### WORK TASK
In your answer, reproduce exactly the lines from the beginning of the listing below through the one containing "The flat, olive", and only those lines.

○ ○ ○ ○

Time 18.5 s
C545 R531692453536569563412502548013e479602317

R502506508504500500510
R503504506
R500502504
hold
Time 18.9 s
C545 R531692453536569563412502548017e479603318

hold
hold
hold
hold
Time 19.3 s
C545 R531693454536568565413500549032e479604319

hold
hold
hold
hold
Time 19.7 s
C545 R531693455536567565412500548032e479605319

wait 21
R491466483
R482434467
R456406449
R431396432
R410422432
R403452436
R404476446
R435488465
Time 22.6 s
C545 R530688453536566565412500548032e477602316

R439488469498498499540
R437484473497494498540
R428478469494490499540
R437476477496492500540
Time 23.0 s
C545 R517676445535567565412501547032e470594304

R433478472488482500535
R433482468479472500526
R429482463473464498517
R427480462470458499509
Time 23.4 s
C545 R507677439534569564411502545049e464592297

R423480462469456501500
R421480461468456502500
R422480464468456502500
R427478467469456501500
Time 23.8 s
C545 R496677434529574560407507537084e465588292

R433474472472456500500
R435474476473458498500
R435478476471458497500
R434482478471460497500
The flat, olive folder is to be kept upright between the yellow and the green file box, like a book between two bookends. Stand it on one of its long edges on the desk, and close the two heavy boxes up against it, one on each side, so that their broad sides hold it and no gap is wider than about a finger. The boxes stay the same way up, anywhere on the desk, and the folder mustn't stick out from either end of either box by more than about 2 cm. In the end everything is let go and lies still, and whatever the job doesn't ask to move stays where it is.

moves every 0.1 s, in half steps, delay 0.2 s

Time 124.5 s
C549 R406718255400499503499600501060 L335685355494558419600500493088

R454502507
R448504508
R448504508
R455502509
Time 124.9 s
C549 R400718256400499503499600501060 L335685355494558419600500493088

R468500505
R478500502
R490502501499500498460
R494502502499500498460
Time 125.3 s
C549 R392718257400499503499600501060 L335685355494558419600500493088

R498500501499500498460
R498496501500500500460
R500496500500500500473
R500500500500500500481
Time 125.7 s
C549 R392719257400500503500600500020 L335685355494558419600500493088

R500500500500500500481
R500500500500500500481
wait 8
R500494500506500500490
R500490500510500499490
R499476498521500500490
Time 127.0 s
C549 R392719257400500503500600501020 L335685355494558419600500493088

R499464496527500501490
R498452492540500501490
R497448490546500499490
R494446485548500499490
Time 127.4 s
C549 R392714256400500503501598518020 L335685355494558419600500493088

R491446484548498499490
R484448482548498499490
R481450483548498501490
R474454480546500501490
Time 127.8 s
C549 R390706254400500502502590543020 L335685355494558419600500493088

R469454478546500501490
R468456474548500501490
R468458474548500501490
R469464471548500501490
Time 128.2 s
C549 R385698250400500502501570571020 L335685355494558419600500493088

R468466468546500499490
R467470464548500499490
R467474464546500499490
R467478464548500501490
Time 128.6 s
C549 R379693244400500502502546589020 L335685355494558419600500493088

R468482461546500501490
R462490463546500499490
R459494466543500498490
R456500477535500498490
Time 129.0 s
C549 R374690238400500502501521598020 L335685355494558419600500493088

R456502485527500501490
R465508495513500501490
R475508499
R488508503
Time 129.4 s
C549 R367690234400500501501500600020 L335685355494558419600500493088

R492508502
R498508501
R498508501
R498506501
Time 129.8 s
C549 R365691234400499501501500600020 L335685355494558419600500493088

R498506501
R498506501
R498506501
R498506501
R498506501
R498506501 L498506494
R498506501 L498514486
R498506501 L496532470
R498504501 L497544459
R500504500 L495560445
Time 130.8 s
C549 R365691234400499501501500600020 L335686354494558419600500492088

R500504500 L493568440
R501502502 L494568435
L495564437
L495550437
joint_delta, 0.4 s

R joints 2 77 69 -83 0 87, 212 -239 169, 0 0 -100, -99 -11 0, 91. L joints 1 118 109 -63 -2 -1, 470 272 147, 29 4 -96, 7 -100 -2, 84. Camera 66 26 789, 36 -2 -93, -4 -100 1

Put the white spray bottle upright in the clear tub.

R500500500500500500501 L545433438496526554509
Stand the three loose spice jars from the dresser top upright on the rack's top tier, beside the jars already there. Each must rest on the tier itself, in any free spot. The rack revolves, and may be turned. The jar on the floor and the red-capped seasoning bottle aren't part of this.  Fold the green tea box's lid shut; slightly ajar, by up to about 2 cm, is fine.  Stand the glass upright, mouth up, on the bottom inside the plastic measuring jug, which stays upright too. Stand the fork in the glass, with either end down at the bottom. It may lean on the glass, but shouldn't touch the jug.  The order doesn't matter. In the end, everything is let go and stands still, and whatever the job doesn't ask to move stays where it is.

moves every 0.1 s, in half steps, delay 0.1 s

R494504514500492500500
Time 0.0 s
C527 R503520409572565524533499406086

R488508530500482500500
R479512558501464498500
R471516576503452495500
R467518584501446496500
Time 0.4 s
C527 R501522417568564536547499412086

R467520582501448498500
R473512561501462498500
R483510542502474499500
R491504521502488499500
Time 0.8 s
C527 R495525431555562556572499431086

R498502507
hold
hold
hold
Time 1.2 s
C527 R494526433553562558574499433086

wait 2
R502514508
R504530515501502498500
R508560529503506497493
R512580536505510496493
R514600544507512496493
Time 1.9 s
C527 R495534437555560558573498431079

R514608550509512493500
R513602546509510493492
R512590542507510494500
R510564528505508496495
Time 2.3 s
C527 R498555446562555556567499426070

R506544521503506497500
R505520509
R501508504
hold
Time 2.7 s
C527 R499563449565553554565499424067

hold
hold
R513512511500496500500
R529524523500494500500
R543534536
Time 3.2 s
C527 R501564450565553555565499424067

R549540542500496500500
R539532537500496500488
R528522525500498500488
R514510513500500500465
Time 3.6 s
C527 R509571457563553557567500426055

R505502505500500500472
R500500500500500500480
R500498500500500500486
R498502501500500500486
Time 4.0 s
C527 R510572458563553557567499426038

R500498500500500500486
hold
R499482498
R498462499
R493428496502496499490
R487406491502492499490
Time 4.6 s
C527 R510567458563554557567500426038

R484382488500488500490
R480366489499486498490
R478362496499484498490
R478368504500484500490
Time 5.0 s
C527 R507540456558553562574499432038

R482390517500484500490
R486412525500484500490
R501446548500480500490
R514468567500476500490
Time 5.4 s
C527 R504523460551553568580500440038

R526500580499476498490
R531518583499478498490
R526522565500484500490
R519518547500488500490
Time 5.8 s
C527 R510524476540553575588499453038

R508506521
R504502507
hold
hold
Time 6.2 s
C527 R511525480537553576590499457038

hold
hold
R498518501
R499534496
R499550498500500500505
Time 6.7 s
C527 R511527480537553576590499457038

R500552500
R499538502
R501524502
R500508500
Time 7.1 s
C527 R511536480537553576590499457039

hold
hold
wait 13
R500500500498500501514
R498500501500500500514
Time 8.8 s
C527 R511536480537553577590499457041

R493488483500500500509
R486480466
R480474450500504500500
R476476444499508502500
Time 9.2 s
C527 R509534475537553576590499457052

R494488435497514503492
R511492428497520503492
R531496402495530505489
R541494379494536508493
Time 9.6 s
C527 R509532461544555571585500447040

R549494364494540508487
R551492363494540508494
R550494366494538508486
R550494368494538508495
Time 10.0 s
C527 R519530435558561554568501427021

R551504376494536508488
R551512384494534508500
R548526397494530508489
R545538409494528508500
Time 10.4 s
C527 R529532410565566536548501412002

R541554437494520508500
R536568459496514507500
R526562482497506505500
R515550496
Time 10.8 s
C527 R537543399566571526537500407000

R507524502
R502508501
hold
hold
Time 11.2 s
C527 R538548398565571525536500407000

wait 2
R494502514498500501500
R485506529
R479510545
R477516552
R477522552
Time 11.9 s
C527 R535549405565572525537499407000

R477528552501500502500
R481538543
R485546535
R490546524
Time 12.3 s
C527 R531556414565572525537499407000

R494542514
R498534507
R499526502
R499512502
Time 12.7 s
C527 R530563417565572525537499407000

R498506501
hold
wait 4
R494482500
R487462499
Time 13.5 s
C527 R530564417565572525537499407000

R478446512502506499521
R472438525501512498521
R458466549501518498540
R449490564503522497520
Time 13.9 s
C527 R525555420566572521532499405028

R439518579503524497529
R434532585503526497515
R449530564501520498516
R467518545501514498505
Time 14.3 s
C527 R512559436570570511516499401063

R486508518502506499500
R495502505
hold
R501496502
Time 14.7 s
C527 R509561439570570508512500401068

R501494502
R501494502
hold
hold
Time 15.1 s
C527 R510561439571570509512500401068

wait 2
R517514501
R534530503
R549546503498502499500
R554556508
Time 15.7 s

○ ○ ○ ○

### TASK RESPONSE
Time 18.5 s
C545 R531692453536569563412502548013e479602317

R502506508504500500510
R503504506
R500502504
hold
Time 18.9 s
C545 R531692453536569563412502548017e479603318

hold
hold
hold
hold
Time 19.3 s
C545 R531693454536568565413500549032e479604319

hold
hold
hold
hold
Time 19.7 s
C545 R531693455536567565412500548032e479605319

wait 21
R491466483
R482434467
R456406449
R431396432
R410422432
R403452436
R404476446
R435488465
Time 22.6 s
C545 R530688453536566565412500548032e477602316

R439488469498498499540
R437484473497494498540
R428478469494490499540
R437476477496492500540
Time 23.0 s
C545 R517676445535567565412501547032e470594304

R433478472488482500535
R433482468479472500526
R429482463473464498517
R427480462470458499509
Time 23.4 s
C545 R507677439534569564411502545049e464592297

R423480462469456501500
R421480461468456502500
R422480464468456502500
R427478467469456501500
Time 23.8 s
C545 R496677434529574560407507537084e465588292

R433474472472456500500
R435474476473458498500
R435478476471458497500
R434482478471460497500
The flat, olive folder is to be kept upright between the yellow and the green file box, like a book between two bookends. Stand it on one of its long edges on the desk, and close the two heavy boxes up against it, one on each side, so that their broad sides hold it and no gap is wider than about a finger. The boxes stay the same way up, anywhere on the desk, and the folder mustn't stick out from either end of either box by more than about 2 cm. In the end everything is let go and lies still, and whatever the job doesn't ask to move stays where it is.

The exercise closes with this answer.